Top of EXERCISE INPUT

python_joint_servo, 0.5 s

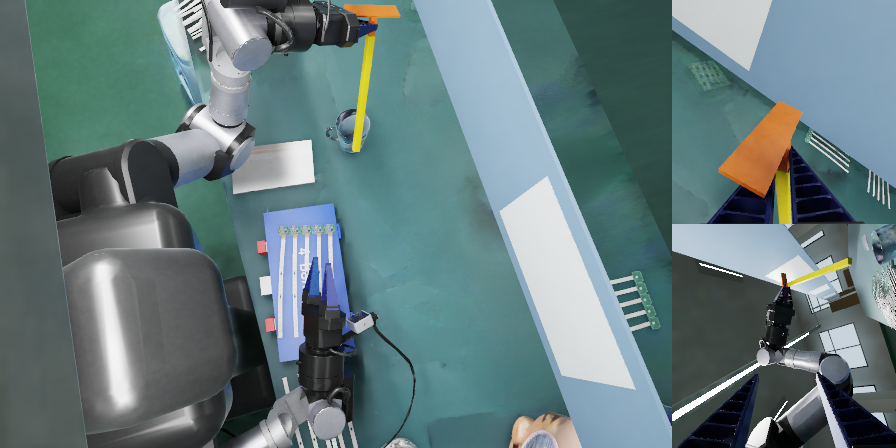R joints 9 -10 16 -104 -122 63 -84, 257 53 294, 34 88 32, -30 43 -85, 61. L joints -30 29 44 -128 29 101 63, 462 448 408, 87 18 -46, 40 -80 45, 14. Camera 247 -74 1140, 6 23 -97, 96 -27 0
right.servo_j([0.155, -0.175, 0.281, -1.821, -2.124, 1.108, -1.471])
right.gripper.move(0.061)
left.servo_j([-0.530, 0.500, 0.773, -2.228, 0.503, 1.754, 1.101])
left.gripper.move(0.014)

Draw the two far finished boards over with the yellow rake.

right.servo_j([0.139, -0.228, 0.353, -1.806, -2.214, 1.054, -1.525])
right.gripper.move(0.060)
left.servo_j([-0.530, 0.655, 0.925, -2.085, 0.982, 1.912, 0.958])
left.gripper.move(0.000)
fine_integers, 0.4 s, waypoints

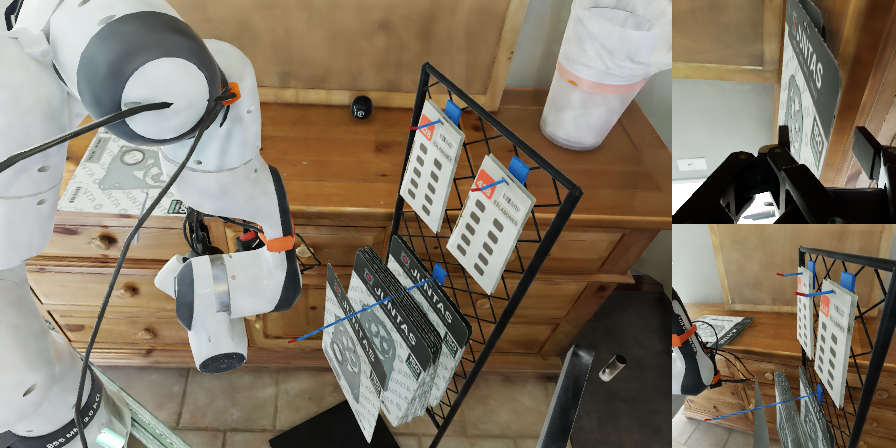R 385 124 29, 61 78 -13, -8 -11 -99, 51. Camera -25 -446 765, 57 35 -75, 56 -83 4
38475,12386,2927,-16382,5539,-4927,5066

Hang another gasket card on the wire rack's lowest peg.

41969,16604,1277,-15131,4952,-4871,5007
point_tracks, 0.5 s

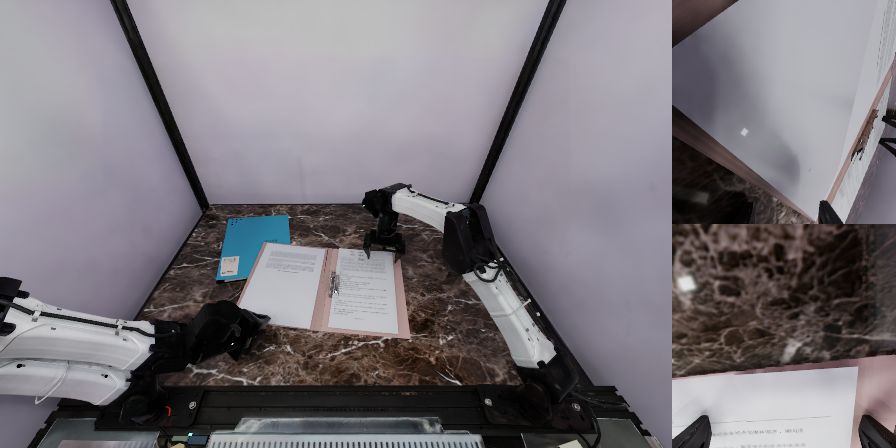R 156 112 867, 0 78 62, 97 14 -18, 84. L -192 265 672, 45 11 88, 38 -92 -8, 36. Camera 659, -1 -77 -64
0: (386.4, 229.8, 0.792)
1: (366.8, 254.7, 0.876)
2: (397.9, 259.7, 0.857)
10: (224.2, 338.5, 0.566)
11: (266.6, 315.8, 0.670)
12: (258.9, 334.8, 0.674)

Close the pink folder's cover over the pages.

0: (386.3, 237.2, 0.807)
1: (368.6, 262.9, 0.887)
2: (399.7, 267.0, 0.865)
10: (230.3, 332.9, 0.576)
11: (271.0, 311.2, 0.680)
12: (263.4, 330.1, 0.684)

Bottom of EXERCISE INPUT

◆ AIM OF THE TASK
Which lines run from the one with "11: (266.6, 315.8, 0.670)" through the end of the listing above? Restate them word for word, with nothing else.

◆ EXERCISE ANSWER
11: (266.6, 315.8, 0.670)
12: (258.9, 334.8, 0.674)

Close the pink folder's cover over the pages.

0: (386.3, 237.2, 0.807)
1: (368.6, 262.9, 0.887)
2: (399.7, 267.0, 0.865)
10: (230.3, 332.9, 0.576)
11: (271.0, 311.2, 0.680)
12: (263.4, 330.1, 0.684)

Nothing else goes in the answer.